××夫婦、溺愛のなれそめ
「ごめんね、莉子」
レヴィは義弟が襲来するたび、私に謝った。
せっかく家に帰ってきて二人でまったりする時間なのに、レヴィはずっとすまなさそうな顔をしているし、私は無表情。
義兄に嫌味を言われているところを発見すると、レヴィは必ず庇ってくれる。用もないのに会社に来るなと怒鳴っているところも見たことがある。

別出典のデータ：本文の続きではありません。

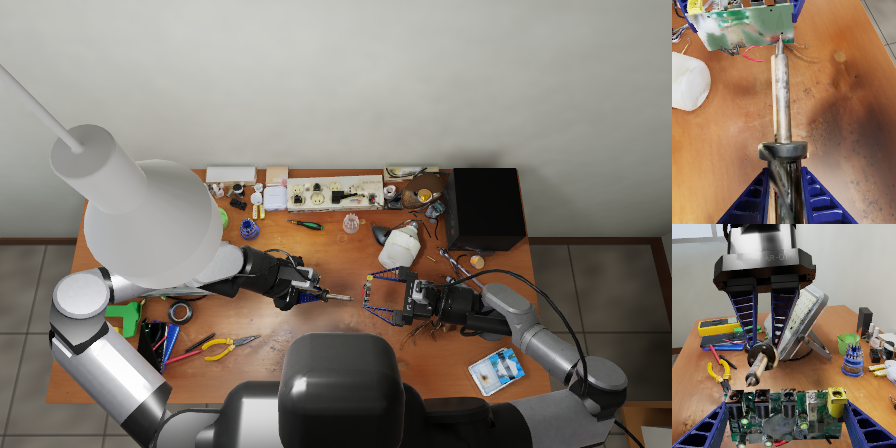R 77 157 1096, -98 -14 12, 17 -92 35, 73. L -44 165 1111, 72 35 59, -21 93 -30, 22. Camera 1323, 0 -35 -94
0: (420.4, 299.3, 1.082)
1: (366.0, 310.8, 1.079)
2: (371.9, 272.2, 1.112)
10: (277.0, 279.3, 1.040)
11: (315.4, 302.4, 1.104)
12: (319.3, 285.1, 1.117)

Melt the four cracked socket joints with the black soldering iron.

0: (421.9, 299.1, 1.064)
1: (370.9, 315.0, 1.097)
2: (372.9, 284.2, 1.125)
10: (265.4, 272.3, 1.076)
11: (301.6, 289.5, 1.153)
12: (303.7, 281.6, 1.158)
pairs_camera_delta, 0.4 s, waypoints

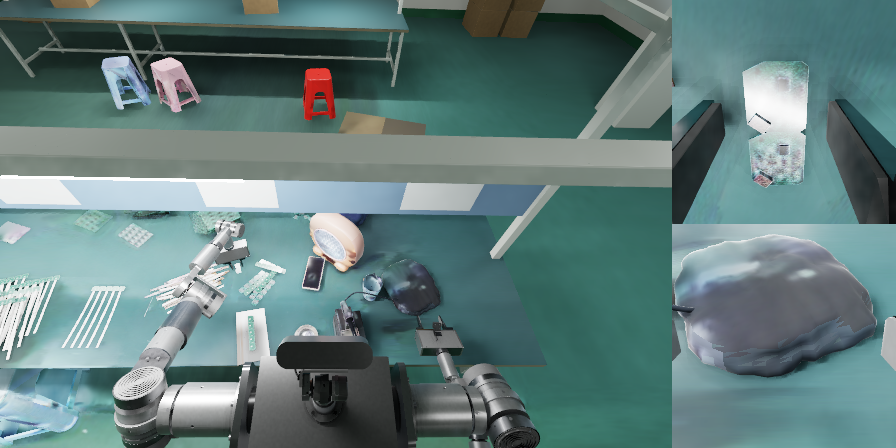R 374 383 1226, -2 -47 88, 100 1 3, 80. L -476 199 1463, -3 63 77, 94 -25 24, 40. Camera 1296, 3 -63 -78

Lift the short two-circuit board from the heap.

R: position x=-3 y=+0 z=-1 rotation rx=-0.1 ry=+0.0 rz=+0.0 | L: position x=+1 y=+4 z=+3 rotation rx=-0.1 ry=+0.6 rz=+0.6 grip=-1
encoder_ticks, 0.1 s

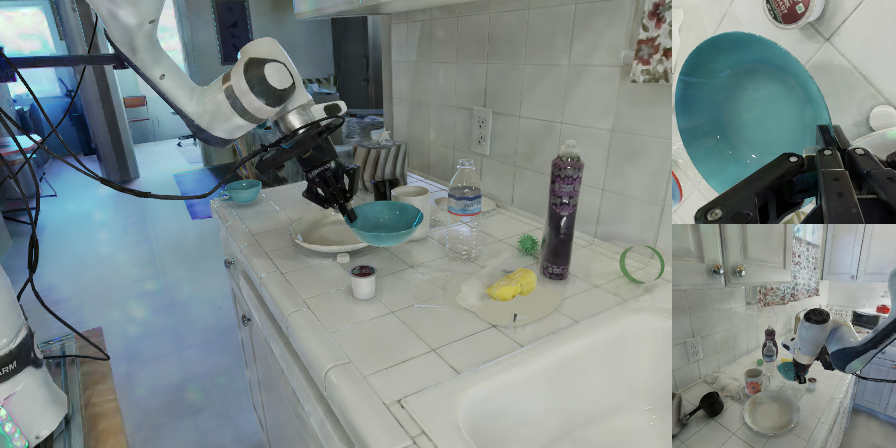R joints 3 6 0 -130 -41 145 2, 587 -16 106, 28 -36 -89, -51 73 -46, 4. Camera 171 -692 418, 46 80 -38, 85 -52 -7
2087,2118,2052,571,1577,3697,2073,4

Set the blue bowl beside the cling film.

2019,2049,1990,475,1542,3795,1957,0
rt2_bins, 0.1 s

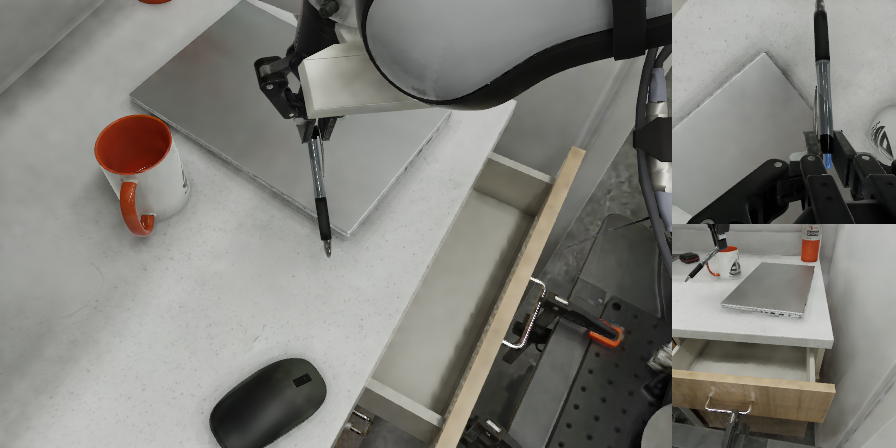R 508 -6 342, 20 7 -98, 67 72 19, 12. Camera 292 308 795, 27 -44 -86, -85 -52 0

しかし、それから義兄はレヴィが見ていない隙を見てチクチクやってくるようになった。
昔のドラマで見るような、鬼姑みたい。
「べつに」
私は口角炎が痛むので、ちょっとずつ食事を口に運んだ。
義兄が襲来した日は何をする気も起きなくなるので、今日もおかずはスーパーのお惣菜だ。

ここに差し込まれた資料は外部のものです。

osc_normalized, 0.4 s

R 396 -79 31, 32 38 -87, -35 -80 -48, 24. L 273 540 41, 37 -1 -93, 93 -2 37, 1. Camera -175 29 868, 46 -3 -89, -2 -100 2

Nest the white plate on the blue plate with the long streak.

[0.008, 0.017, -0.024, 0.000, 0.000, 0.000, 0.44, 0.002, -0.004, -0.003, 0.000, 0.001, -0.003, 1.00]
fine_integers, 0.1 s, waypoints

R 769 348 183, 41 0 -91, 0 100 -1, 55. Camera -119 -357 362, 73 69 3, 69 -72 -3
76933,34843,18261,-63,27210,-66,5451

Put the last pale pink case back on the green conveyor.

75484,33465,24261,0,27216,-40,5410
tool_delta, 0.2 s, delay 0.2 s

この食卓を見たら、義兄は水を得た魚のように生き生きと私を批判しにかかるだろう。
まだこの部屋にまで押しかけてきたことはないけど、それも時間の問題かも。
そんなことを思ったら、深いため息が出た。
「莉子……」
「ごちそうさま」
食欲もあまりなく、さっさと食事を終えた私。レヴィは眉を下げて、自分の分を黙って食べる。